Produce a comprehensive performance report:

markdown

## Performance Audit Report

### Date: YYYY-MM-DD
### Scope: [What was audited]
### Environment: [Hardware, software versions, data volumes]

### Executive Summary
[2-3 sentence overview of findings and key recommendations]

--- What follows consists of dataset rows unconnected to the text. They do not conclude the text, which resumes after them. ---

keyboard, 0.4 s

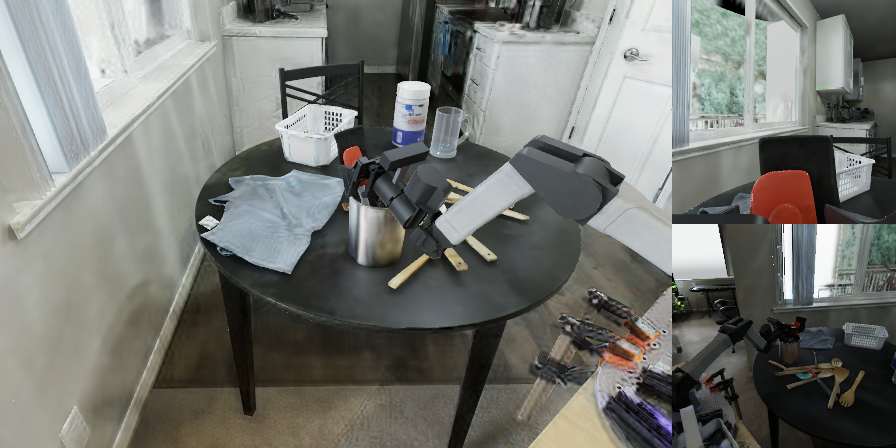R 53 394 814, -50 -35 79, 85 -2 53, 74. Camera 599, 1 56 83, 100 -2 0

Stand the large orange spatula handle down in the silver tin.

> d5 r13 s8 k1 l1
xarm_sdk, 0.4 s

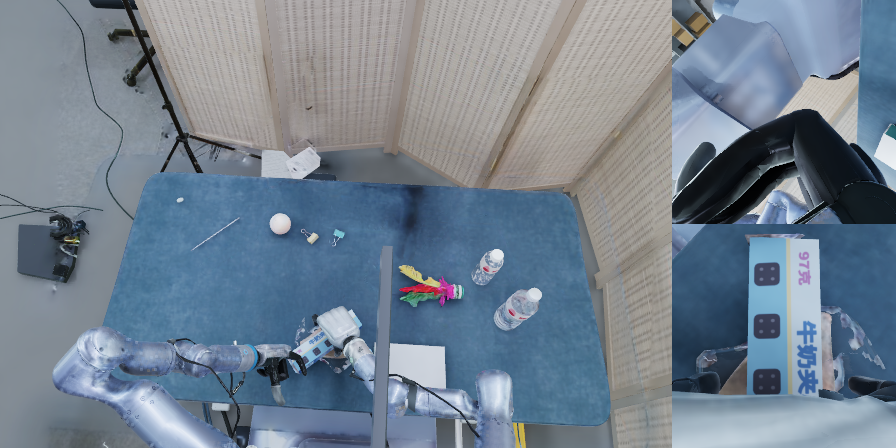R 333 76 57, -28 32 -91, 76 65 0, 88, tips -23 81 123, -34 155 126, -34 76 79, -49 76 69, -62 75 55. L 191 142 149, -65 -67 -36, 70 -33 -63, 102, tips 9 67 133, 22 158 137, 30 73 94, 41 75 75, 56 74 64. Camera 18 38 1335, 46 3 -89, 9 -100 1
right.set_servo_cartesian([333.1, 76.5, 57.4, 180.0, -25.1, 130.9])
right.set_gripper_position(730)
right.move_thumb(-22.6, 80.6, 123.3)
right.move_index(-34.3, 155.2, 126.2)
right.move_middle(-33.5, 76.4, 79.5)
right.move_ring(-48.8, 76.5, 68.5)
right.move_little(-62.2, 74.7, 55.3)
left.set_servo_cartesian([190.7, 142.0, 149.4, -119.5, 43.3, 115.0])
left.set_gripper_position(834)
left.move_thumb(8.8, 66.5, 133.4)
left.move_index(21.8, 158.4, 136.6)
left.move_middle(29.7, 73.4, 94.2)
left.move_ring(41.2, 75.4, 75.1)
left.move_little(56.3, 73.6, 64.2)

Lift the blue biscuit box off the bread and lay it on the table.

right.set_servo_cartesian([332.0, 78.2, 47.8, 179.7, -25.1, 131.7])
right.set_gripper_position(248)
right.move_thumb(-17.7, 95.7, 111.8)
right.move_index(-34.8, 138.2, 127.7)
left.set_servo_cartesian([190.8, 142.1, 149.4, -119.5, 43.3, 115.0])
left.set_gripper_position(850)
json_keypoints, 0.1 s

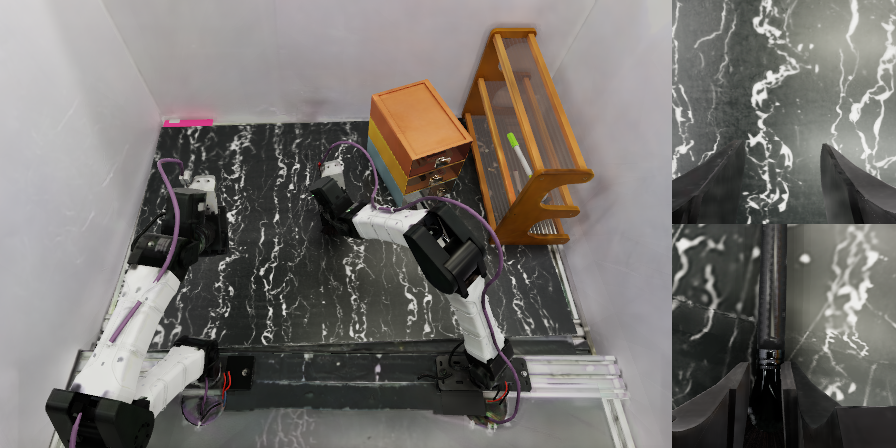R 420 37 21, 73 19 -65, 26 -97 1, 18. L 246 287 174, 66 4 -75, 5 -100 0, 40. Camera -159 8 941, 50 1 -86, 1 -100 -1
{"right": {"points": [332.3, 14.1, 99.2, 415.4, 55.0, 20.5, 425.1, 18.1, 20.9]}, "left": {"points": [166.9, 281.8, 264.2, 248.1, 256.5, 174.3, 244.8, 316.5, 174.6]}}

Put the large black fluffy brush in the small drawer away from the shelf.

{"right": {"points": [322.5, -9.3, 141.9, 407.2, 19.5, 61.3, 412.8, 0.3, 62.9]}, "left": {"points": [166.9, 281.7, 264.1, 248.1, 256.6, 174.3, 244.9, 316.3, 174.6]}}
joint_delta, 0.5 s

### Critical Findings (Fix immediately)
| Finding | Current | Target | Impact | Effort |
|---------|---------|--------|--------|--------|
| ... | ... | ... | High/Medium/Low | Small/Medium/Large |

### Performance Baselines
| Endpoint | p50 | p95 | p99 | Throughput | Status |
|----------|-----|-----|-----|-----------|--------|
| GET /users | Xms | Xms | Xms | X/s | OK/WARN/FAIL |

### Database Analysis
| Query | Avg Time | Calls/min | Fix |
|-------|----------|-----------|-----|
| ... | Xms | N | Add index on X |

### Tenant Isolation
| Metric | Baseline | Under Load | Degradation |
|--------|----------|-----------|-------------|
| Tenant A p99 | Xms | Xms | X% |

### Recommendations (Prioritized)
1. [Highest impact, lowest effort first]
2. ...

### Benchmark Regression Tests Added
[List of new benchmark tests to prevent regressions]

Write the report to docs/spec/.llm/plans/performance-audit-YYYY-MM-DD.md.